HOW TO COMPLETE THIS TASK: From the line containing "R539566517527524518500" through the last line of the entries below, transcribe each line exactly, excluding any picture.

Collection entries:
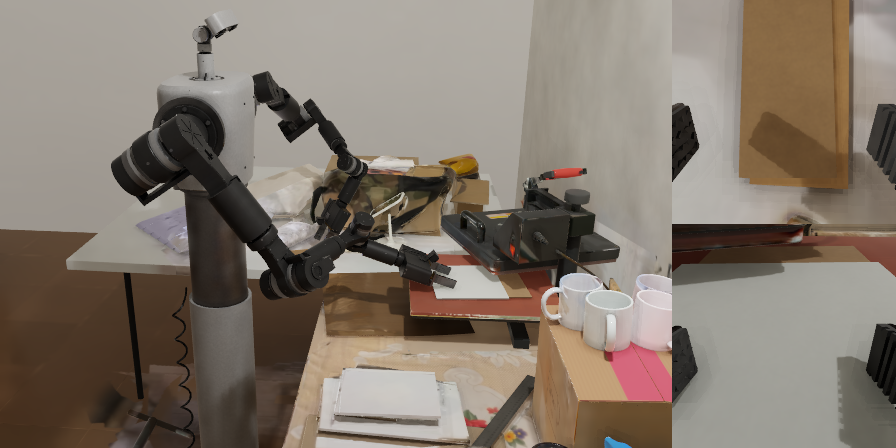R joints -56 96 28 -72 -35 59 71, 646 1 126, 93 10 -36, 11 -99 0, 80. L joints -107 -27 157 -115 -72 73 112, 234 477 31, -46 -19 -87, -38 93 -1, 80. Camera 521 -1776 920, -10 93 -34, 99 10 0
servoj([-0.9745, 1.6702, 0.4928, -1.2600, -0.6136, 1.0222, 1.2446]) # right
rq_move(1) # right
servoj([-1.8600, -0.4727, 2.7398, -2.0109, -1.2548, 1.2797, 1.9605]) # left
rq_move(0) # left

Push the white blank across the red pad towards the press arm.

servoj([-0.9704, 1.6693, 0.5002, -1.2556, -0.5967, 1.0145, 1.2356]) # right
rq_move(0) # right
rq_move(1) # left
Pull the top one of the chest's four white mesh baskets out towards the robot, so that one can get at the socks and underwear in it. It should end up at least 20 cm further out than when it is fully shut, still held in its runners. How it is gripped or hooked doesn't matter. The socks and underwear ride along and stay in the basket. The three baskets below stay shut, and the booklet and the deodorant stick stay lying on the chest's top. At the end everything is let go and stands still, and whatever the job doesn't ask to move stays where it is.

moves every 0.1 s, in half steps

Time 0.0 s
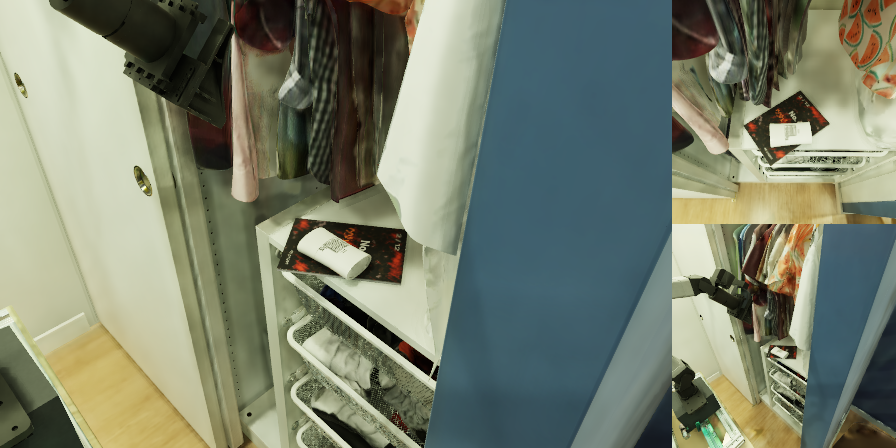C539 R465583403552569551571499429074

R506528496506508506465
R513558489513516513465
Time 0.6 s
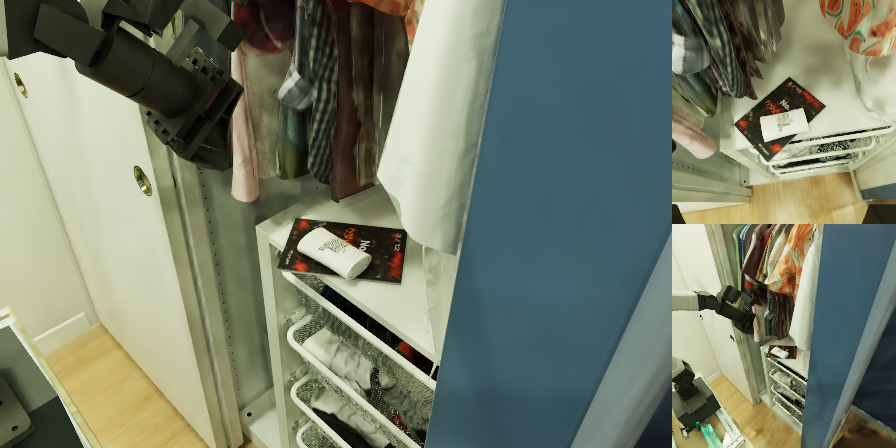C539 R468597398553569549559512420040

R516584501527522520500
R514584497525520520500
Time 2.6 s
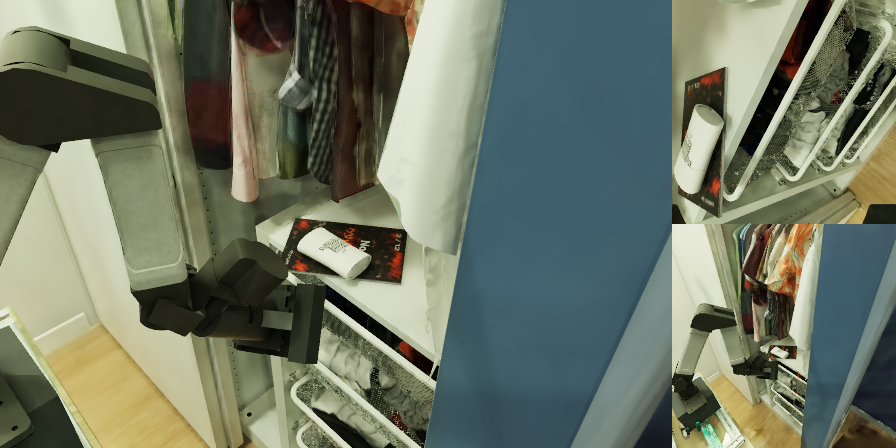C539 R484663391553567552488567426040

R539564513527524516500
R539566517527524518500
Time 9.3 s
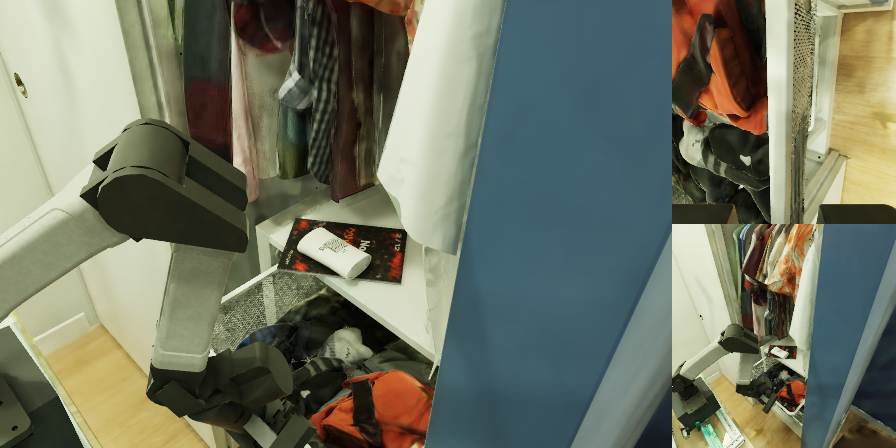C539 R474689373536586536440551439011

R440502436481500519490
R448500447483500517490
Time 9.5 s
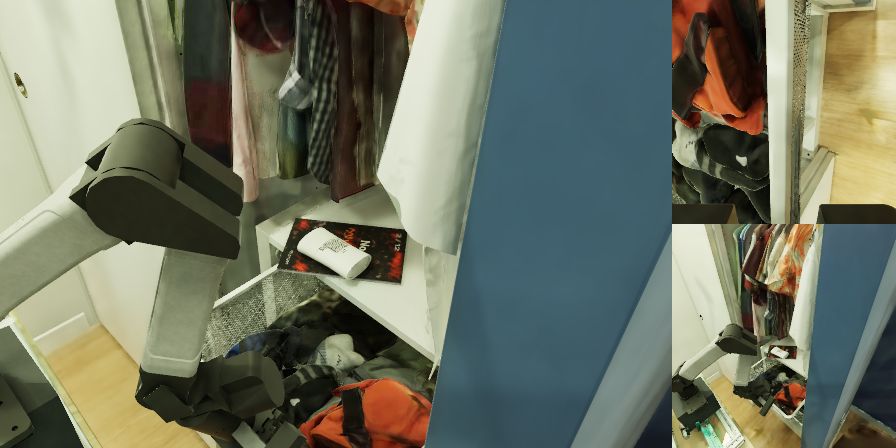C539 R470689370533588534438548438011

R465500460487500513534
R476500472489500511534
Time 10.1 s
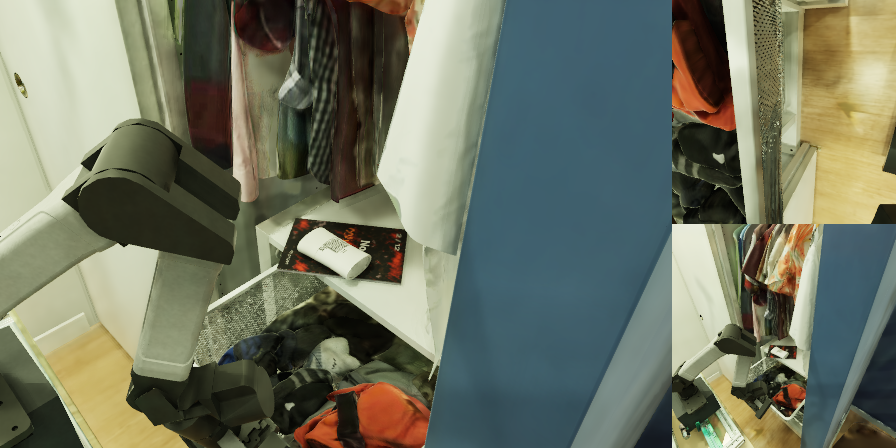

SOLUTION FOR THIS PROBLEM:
R539566517527524518500
Time 9.3 s
C539 R474689373536586536440551439011

R440502436481500519490
R448500447483500517490
Time 9.5 s
C539 R470689370533588534438548438011

R465500460487500513534
R476500472489500511534
Time 10.1 s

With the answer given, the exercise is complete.